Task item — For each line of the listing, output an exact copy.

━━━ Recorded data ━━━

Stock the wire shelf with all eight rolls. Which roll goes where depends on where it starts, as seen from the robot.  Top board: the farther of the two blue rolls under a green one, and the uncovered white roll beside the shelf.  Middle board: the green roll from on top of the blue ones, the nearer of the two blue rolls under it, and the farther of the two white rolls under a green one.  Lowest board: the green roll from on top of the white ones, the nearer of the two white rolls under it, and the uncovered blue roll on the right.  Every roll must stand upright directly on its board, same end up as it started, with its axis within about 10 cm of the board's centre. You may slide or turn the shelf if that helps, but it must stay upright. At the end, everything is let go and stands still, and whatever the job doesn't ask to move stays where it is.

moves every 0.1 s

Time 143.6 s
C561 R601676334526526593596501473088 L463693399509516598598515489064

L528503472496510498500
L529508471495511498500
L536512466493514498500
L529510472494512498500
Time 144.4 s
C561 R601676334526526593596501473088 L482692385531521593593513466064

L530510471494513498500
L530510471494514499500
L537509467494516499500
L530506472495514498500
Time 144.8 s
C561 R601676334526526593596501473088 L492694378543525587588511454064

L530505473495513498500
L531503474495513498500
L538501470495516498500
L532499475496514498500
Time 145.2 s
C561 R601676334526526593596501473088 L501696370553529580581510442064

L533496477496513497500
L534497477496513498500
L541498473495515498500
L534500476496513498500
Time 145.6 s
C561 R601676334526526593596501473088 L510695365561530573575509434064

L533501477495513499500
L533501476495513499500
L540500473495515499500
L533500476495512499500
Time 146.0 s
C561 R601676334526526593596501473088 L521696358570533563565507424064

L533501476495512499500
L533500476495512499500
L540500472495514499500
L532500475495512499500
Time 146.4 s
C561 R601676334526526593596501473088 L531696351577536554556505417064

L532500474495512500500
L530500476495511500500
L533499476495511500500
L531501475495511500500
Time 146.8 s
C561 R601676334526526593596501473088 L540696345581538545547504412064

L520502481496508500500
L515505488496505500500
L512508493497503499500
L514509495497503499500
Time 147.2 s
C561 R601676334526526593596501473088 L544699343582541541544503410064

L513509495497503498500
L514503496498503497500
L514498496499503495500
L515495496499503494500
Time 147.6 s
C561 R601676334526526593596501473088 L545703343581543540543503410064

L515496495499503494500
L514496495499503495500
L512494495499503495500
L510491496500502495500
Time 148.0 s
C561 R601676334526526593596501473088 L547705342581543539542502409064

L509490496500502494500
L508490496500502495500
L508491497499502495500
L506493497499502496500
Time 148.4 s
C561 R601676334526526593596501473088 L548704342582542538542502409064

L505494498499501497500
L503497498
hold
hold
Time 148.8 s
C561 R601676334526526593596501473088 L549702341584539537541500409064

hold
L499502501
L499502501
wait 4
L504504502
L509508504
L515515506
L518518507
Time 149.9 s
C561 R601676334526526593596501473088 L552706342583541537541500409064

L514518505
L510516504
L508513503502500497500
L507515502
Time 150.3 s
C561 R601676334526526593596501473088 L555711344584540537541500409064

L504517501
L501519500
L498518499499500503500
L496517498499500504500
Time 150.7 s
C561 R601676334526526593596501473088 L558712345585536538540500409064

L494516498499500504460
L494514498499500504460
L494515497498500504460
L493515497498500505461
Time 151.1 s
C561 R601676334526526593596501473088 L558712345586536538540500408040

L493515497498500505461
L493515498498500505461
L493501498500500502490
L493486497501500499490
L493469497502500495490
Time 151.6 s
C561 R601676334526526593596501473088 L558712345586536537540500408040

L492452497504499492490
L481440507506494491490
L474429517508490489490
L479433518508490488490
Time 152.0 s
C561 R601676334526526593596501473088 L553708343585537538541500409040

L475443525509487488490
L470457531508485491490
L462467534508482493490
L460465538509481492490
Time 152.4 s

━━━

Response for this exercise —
Stock the wire shelf with all eight rolls. Which roll goes where depends on where it starts, as seen from the robot.  Top board: the farther of the two blue rolls under a green one, and the uncovered white roll beside the shelf.  Middle board: the green roll from on top of the blue ones, the nearer of the two blue rolls under it, and the farther of the two white rolls under a green one.  Lowest board: the green roll from on top of the white ones, the nearer of the two white rolls under it, and the uncovered blue roll on the right.  Every roll must stand upright directly on its board, same end up as it started, with its axis within about 10 cm of the board's centre. You may slide or turn the shelf if that helps, but it must stay upright. At the end, everything is let go and stands still, and whatever the job doesn't ask to move stays where it is.

moves every 0.1 s

Time 143.6 s
C561 R601676334526526593596501473088 L463693399509516598598515489064

L528503472496510498500
L529508471495511498500
L536512466493514498500
L529510472494512498500
Time 144.4 s
C561 R601676334526526593596501473088 L482692385531521593593513466064

L530510471494513498500
L530510471494514499500
L537509467494516499500
L530506472495514498500
Time 144.8 s
C561 R601676334526526593596501473088 L492694378543525587588511454064

L530505473495513498500
L531503474495513498500
L538501470495516498500
L532499475496514498500
Time 145.2 s
C561 R601676334526526593596501473088 L501696370553529580581510442064

L533496477496513497500
L534497477496513498500
L541498473495515498500
L534500476496513498500
Time 145.6 s
C561 R601676334526526593596501473088 L510695365561530573575509434064

L533501477495513499500
L533501476495513499500
L540500473495515499500
L533500476495512499500
Time 146.0 s
C561 R601676334526526593596501473088 L521696358570533563565507424064

L533501476495512499500
L533500476495512499500
L540500472495514499500
L532500475495512499500
Time 146.4 s
C561 R601676334526526593596501473088 L531696351577536554556505417064

L532500474495512500500
L530500476495511500500
L533499476495511500500
L531501475495511500500
Time 146.8 s
C561 R601676334526526593596501473088 L540696345581538545547504412064

L520502481496508500500
L515505488496505500500
L512508493497503499500
L514509495497503499500
Time 147.2 s
C561 R601676334526526593596501473088 L544699343582541541544503410064

L513509495497503498500
L514503496498503497500
L514498496499503495500
L515495496499503494500
Time 147.6 s
C561 R601676334526526593596501473088 L545703343581543540543503410064

L515496495499503494500
L514496495499503495500
L512494495499503495500
L510491496500502495500
Time 148.0 s
C561 R601676334526526593596501473088 L547705342581543539542502409064

L509490496500502494500
L508490496500502495500
L508491497499502495500
L506493497499502496500
Time 148.4 s
C561 R601676334526526593596501473088 L548704342582542538542502409064

L505494498499501497500
L503497498
hold
hold
Time 148.8 s
C561 R601676334526526593596501473088 L549702341584539537541500409064

hold
L499502501
L499502501
wait 4
L504504502
L509508504
L515515506
L518518507
Time 149.9 s
C561 R601676334526526593596501473088 L552706342583541537541500409064

L514518505
L510516504
L508513503502500497500
L507515502
Time 150.3 s
C561 R601676334526526593596501473088 L555711344584540537541500409064

L504517501
L501519500
L498518499499500503500
L496517498499500504500
Time 150.7 s
C561 R601676334526526593596501473088 L558712345585536538540500409064

L494516498499500504460
L494514498499500504460
L494515497498500504460
L493515497498500505461
Time 151.1 s
C561 R601676334526526593596501473088 L558712345586536538540500408040

L493515497498500505461
L493515498498500505461
L493501498500500502490
L493486497501500499490
L493469497502500495490
Time 151.6 s
C561 R601676334526526593596501473088 L558712345586536537540500408040

L492452497504499492490
L481440507506494491490
L474429517508490489490
L479433518508490488490
Time 152.0 s
C561 R601676334526526593596501473088 L553708343585537538541500409040

L475443525509487488490
L470457531508485491490
L462467534508482493490
L460465538509481492490
Time 152.4 s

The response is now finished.